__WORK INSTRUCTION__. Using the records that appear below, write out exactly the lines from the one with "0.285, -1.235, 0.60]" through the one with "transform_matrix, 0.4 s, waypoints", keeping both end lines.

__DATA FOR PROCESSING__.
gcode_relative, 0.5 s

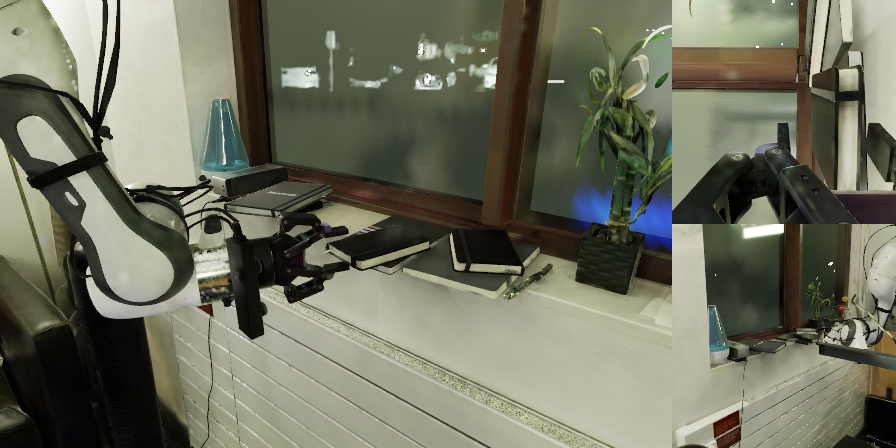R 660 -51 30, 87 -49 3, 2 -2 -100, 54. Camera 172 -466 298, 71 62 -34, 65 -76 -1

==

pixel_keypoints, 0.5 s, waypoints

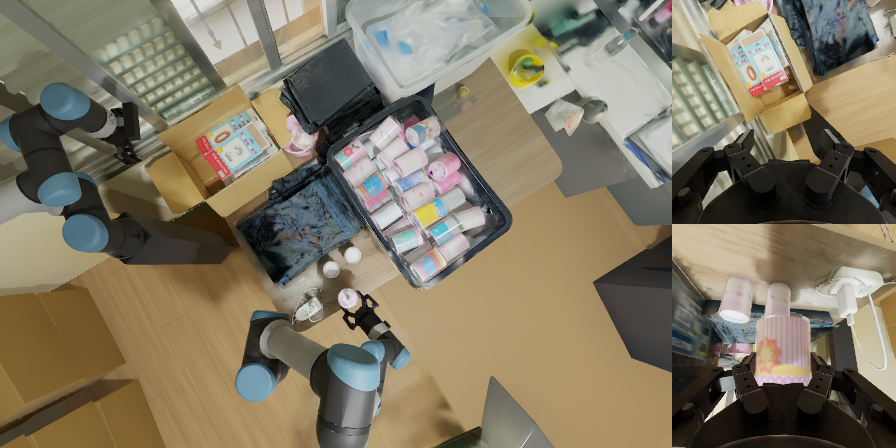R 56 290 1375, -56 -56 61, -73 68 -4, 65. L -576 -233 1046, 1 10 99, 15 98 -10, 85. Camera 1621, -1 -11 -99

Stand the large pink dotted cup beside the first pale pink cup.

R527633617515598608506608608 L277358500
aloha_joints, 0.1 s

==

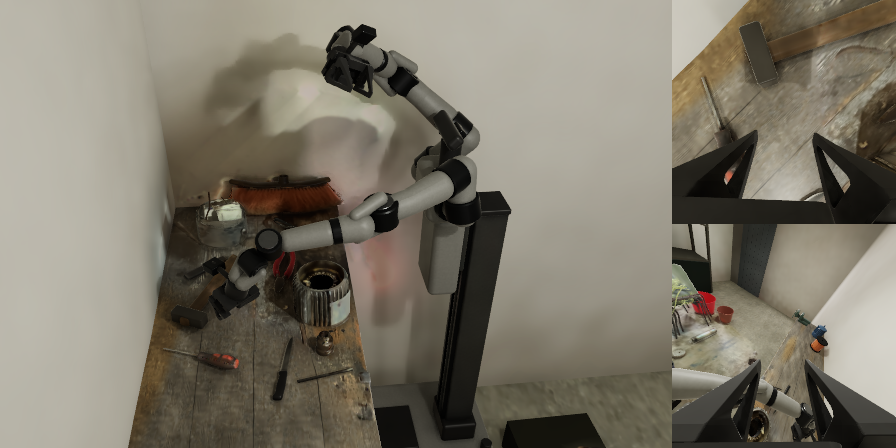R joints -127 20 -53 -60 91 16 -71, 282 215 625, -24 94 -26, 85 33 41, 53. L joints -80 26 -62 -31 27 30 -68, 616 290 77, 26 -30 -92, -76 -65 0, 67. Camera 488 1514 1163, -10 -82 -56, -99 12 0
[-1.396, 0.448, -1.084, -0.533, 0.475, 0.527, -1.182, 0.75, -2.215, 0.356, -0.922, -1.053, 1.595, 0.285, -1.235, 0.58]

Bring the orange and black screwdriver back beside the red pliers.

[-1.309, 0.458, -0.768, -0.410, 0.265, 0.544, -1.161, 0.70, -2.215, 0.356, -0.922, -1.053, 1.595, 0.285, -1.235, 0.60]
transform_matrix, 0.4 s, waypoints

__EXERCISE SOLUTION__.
[-1.309, 0.458, -0.768, -0.410, 0.265, 0.544, -1.161, 0.70, -2.215, 0.356, -0.922, -1.053, 1.595, 0.285, -1.235, 0.60]
transform_matrix, 0.4 s, waypoints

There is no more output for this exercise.